OP here. I want kids but work in healthcare and love my job. I feel being married to a high earner like a doctor will mean me compromising my job to stay home. I don’t want to be a SAHM.
Anonymous
Anonymous wrote:
Anonymous wrote:If you don’t expect to be be the default parent and don’t want to get used to being solo on some weekends, nights, and holidays then consider this a fling and move on. These are part of the life of being married to doctors in certain specialties.

If kid gets a fever at school, he can’t leave a patient on the table to go pick them up, the school will always call you. If kid throws up before school, he can’t call it in and reschedule patients that booked their surgery weeks or months ago, it will be you that will need to call in sick. He can never work from home. If he takes overnight call, you will likely need to live close to his work not yours. Unless you book your kids’ doctors appts 1-2 months in advance, he won’t be able to take them if he works a day shift because his schedule is booked out at least a month in advance.

- married to a doctor


OP here. I want kids but work in healthcare and love my job. I feel being married to a high earner like a doctor will mean me compromising my job to stay home. I don’t want to be a SAHM.


You don’t have to be a SAHM but you will need a flexible job and a good nanny. I stayed at home for several years, but my Dh was in residency, we had little money and daycare or a nanny along with my college debt and his med school debt would have pushed us over the edge. I’m back to work but sought out a completely mommy tracked, not great paying but flexible job.

If you make good money, go the nanny route.


Anonymous
Anonymous wrote:
Anonymous wrote:If you don’t expect to be be the default parent and don’t want to get used to being solo on some weekends, nights, and holidays then consider this a fling and move on. These are part of the life of being married to doctors in certain specialties.

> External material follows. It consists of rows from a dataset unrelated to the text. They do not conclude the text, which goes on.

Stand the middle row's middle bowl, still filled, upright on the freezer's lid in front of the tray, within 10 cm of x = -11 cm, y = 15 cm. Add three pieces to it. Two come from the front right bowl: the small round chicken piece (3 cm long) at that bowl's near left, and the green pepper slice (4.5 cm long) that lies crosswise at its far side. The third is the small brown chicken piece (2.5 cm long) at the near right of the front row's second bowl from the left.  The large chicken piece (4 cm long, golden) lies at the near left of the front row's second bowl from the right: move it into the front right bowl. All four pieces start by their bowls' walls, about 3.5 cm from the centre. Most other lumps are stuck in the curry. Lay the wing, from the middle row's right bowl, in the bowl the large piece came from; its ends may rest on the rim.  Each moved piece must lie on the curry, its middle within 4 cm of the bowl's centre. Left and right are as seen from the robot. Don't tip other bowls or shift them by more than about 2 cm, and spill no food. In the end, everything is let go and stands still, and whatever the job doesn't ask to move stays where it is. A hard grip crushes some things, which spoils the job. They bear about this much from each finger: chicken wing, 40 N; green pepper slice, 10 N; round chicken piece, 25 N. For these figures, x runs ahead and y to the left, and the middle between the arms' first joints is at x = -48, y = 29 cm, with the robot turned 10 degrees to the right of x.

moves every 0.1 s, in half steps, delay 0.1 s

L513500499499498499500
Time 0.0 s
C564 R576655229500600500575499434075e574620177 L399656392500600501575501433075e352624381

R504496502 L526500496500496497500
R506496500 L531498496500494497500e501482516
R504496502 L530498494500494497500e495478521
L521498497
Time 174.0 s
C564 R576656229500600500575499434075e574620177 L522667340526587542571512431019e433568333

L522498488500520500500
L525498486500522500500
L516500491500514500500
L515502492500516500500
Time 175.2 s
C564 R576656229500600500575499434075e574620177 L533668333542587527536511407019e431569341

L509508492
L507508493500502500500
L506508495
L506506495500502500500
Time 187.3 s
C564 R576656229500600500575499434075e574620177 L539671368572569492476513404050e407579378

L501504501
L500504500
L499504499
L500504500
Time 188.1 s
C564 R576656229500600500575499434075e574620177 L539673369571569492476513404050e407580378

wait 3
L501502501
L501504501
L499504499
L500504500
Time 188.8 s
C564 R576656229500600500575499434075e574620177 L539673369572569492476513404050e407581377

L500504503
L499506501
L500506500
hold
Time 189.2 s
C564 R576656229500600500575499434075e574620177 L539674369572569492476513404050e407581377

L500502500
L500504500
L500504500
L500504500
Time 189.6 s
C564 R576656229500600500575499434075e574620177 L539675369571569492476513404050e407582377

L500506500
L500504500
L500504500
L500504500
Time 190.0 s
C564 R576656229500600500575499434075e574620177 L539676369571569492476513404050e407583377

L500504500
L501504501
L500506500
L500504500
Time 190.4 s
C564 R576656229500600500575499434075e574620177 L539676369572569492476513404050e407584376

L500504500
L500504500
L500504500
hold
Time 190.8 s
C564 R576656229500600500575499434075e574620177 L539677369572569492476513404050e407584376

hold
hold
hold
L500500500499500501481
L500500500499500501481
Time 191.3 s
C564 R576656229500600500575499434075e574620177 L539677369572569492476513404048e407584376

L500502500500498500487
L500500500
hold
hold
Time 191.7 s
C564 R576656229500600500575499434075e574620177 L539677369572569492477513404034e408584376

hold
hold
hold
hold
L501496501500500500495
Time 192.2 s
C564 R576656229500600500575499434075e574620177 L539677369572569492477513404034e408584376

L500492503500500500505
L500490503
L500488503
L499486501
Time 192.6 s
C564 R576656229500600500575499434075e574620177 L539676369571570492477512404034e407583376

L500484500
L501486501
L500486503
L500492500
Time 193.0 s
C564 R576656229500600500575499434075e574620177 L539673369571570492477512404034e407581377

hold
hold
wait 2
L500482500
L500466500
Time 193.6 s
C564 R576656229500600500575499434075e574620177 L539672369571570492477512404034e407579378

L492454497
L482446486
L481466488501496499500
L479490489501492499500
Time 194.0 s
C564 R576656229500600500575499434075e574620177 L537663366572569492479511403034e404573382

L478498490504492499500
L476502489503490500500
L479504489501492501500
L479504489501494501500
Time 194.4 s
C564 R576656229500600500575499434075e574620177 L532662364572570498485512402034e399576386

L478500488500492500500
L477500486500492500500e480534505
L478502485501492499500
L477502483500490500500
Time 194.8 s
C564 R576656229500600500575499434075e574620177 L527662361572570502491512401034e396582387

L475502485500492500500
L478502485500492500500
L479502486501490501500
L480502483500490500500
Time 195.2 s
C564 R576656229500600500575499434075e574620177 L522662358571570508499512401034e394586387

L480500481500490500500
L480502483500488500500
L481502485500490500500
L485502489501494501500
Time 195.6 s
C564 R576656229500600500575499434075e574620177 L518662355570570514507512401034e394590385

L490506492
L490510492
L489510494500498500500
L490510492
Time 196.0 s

If kid gets a fever at school, he can’t leave a patient on the table to go pick them up, the school will always call you. If kid throws up before school, he can’t call it in and reschedule patients that booked their surgery weeks or months ago, it will be you that will need to call in sick. He can never work from home. If he takes overnight call, you will likely need to live close to his work not yours. Unless you book your kids’ doctors appts 1-2 months in advance, he won’t be able to take them if he works a day shift because his schedule is booked out at least a month in advance.

- married to a doctor


OP here. I want kids but work in healthcare and love my job. I feel being married to a high earner like a doctor will mean me compromising my job to stay home. I don’t want to be a SAHM.


My friend is a doctor married to another doctor. They have always used nannies (and also grandparents, but mostly well-paid, stellar nannies).